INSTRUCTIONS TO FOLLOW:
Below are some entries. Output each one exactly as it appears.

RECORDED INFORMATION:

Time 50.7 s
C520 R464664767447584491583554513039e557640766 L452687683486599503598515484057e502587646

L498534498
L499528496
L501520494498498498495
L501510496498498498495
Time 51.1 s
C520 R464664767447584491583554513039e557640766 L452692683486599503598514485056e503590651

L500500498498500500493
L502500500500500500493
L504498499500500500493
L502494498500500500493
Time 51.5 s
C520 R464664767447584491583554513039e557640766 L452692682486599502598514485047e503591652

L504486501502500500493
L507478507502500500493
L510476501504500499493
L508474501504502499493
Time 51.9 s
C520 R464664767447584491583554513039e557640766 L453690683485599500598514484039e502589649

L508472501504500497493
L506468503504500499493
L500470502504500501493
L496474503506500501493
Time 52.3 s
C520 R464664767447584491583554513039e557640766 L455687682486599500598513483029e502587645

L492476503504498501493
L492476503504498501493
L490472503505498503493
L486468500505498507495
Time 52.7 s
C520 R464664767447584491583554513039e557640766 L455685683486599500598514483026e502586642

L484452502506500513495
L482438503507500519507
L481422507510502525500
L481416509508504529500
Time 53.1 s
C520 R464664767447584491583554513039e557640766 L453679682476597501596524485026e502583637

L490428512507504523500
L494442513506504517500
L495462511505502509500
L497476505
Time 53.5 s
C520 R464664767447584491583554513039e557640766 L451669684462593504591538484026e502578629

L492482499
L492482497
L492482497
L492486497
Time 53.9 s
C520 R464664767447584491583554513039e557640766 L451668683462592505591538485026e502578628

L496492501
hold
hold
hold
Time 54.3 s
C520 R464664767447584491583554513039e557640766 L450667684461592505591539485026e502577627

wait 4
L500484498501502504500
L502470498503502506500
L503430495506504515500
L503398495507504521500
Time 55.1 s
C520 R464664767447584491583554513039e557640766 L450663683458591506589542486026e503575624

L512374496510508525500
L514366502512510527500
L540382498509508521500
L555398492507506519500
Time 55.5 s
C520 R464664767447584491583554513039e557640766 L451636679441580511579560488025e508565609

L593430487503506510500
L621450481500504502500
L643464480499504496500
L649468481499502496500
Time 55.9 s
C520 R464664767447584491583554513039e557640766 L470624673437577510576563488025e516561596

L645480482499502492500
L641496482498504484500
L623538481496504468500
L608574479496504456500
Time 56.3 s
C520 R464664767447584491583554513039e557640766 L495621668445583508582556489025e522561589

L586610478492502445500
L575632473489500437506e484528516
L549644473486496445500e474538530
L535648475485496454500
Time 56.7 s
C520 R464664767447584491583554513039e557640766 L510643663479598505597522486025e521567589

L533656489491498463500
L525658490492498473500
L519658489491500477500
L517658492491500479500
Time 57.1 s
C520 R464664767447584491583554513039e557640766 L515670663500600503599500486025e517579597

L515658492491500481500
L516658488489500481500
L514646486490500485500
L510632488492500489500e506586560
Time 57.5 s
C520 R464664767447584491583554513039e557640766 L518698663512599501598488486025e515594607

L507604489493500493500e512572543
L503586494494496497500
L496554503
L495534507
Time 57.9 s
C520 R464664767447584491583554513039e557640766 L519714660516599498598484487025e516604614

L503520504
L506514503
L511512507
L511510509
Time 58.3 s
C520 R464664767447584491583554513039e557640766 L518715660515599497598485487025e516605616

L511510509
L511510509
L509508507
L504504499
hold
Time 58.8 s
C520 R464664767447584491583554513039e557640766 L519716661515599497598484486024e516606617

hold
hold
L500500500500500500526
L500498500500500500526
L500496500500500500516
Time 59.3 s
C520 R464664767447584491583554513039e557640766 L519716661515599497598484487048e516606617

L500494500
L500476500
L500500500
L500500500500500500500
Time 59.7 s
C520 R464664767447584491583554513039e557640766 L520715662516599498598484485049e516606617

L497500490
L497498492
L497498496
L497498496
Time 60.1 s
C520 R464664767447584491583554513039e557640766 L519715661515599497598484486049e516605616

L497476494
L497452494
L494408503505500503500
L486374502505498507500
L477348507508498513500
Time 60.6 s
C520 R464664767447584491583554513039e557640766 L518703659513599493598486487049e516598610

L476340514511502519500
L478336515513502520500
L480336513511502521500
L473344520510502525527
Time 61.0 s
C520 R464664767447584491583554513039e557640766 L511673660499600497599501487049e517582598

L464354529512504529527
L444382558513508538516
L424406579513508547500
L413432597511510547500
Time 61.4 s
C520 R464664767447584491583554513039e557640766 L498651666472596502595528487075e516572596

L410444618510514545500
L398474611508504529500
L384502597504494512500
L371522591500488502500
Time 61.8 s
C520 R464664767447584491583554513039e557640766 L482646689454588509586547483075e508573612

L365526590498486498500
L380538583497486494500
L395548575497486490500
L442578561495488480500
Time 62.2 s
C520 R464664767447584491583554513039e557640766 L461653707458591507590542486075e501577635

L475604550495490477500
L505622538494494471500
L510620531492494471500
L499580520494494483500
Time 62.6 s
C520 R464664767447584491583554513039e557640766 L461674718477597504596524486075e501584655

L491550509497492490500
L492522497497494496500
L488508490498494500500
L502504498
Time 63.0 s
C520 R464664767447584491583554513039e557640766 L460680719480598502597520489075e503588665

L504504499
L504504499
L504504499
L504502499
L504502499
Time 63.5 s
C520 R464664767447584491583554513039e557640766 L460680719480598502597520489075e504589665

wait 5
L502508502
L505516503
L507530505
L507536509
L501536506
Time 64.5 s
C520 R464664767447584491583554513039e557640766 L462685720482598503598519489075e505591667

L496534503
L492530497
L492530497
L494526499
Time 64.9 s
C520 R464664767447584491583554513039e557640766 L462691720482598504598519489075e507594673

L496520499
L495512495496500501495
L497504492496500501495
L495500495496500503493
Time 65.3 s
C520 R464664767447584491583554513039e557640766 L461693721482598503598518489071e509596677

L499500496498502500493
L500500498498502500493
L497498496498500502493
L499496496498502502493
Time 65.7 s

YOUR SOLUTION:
Time 50.7 s
C520 R464664767447584491583554513039e557640766 L452687683486599503598515484057e502587646

L498534498
L499528496
L501520494498498498495
L501510496498498498495
Time 51.1 s
C520 R464664767447584491583554513039e557640766 L452692683486599503598514485056e503590651

L500500498498500500493
L502500500500500500493
L504498499500500500493
L502494498500500500493
Time 51.5 s
C520 R464664767447584491583554513039e557640766 L452692682486599502598514485047e503591652

L504486501502500500493
L507478507502500500493
L510476501504500499493
L508474501504502499493
Time 51.9 s
C520 R464664767447584491583554513039e557640766 L453690683485599500598514484039e502589649

L508472501504500497493
L506468503504500499493
L500470502504500501493
L496474503506500501493
Time 52.3 s
C520 R464664767447584491583554513039e557640766 L455687682486599500598513483029e502587645

L492476503504498501493
L492476503504498501493
L490472503505498503493
L486468500505498507495
Time 52.7 s
C520 R464664767447584491583554513039e557640766 L455685683486599500598514483026e502586642

L484452502506500513495
L482438503507500519507
L481422507510502525500
L481416509508504529500
Time 53.1 s
C520 R464664767447584491583554513039e557640766 L453679682476597501596524485026e502583637

L490428512507504523500
L494442513506504517500
L495462511505502509500
L497476505
Time 53.5 s
C520 R464664767447584491583554513039e557640766 L451669684462593504591538484026e502578629

L492482499
L492482497
L492482497
L492486497
Time 53.9 s
C520 R464664767447584491583554513039e557640766 L451668683462592505591538485026e502578628

L496492501
hold
hold
hold
Time 54.3 s
C520 R464664767447584491583554513039e557640766 L450667684461592505591539485026e502577627

wait 4
L500484498501502504500
L502470498503502506500
L503430495506504515500
L503398495507504521500
Time 55.1 s
C520 R464664767447584491583554513039e557640766 L450663683458591506589542486026e503575624

L512374496510508525500
L514366502512510527500
L540382498509508521500
L555398492507506519500
Time 55.5 s
C520 R464664767447584491583554513039e557640766 L451636679441580511579560488025e508565609

L593430487503506510500
L621450481500504502500
L643464480499504496500
L649468481499502496500
Time 55.9 s
C520 R464664767447584491583554513039e557640766 L470624673437577510576563488025e516561596

L645480482499502492500
L641496482498504484500
L623538481496504468500
L608574479496504456500
Time 56.3 s
C520 R464664767447584491583554513039e557640766 L495621668445583508582556489025e522561589

L586610478492502445500
L575632473489500437506e484528516
L549644473486496445500e474538530
L535648475485496454500
Time 56.7 s
C520 R464664767447584491583554513039e557640766 L510643663479598505597522486025e521567589

L533656489491498463500
L525658490492498473500
L519658489491500477500
L517658492491500479500
Time 57.1 s
C520 R464664767447584491583554513039e557640766 L515670663500600503599500486025e517579597

L515658492491500481500
L516658488489500481500
L514646486490500485500
L510632488492500489500e506586560
Time 57.5 s
C520 R464664767447584491583554513039e557640766 L518698663512599501598488486025e515594607

L507604489493500493500e512572543
L503586494494496497500
L496554503
L495534507
Time 57.9 s
C520 R464664767447584491583554513039e557640766 L519714660516599498598484487025e516604614

L503520504
L506514503
L511512507
L511510509
Time 58.3 s
C520 R464664767447584491583554513039e557640766 L518715660515599497598485487025e516605616

L511510509
L511510509
L509508507
L504504499
hold
Time 58.8 s
C520 R464664767447584491583554513039e557640766 L519716661515599497598484486024e516606617

hold
hold
L500500500500500500526
L500498500500500500526
L500496500500500500516
Time 59.3 s
C520 R464664767447584491583554513039e557640766 L519716661515599497598484487048e516606617

L500494500
L500476500
L500500500
L500500500500500500500
Time 59.7 s
C520 R464664767447584491583554513039e557640766 L520715662516599498598484485049e516606617

L497500490
L497498492
L497498496
L497498496
Time 60.1 s
C520 R464664767447584491583554513039e557640766 L519715661515599497598484486049e516605616

L497476494
L497452494
L494408503505500503500
L486374502505498507500
L477348507508498513500
Time 60.6 s
C520 R464664767447584491583554513039e557640766 L518703659513599493598486487049e516598610

L476340514511502519500
L478336515513502520500
L480336513511502521500
L473344520510502525527
Time 61.0 s
C520 R464664767447584491583554513039e557640766 L511673660499600497599501487049e517582598

L464354529512504529527
L444382558513508538516
L424406579513508547500
L413432597511510547500
Time 61.4 s
C520 R464664767447584491583554513039e557640766 L498651666472596502595528487075e516572596

L410444618510514545500
L398474611508504529500
L384502597504494512500
L371522591500488502500
Time 61.8 s
C520 R464664767447584491583554513039e557640766 L482646689454588509586547483075e508573612

L365526590498486498500
L380538583497486494500
L395548575497486490500
L442578561495488480500
Time 62.2 s
C520 R464664767447584491583554513039e557640766 L461653707458591507590542486075e501577635

L475604550495490477500
L505622538494494471500
L510620531492494471500
L499580520494494483500
Time 62.6 s
C520 R464664767447584491583554513039e557640766 L461674718477597504596524486075e501584655

L491550509497492490500
L492522497497494496500
L488508490498494500500
L502504498
Time 63.0 s
C520 R464664767447584491583554513039e557640766 L460680719480598502597520489075e503588665

L504504499
L504504499
L504504499
L504502499
L504502499
Time 63.5 s
C520 R464664767447584491583554513039e557640766 L460680719480598502597520489075e504589665

wait 5
L502508502
L505516503
L507530505
L507536509
L501536506
Time 64.5 s
C520 R464664767447584491583554513039e557640766 L462685720482598503598519489075e505591667

L496534503
L492530497
L492530497
L494526499
Time 64.9 s
C520 R464664767447584491583554513039e557640766 L462691720482598504598519489075e507594673

L496520499
L495512495496500501495
L497504492496500501495
L495500495496500503493
Time 65.3 s
C520 R464664767447584491583554513039e557640766 L461693721482598503598518489071e509596677

L499500496498502500493
L500500498498502500493
L497498496498500502493
L499496496498502502493
Time 65.7 s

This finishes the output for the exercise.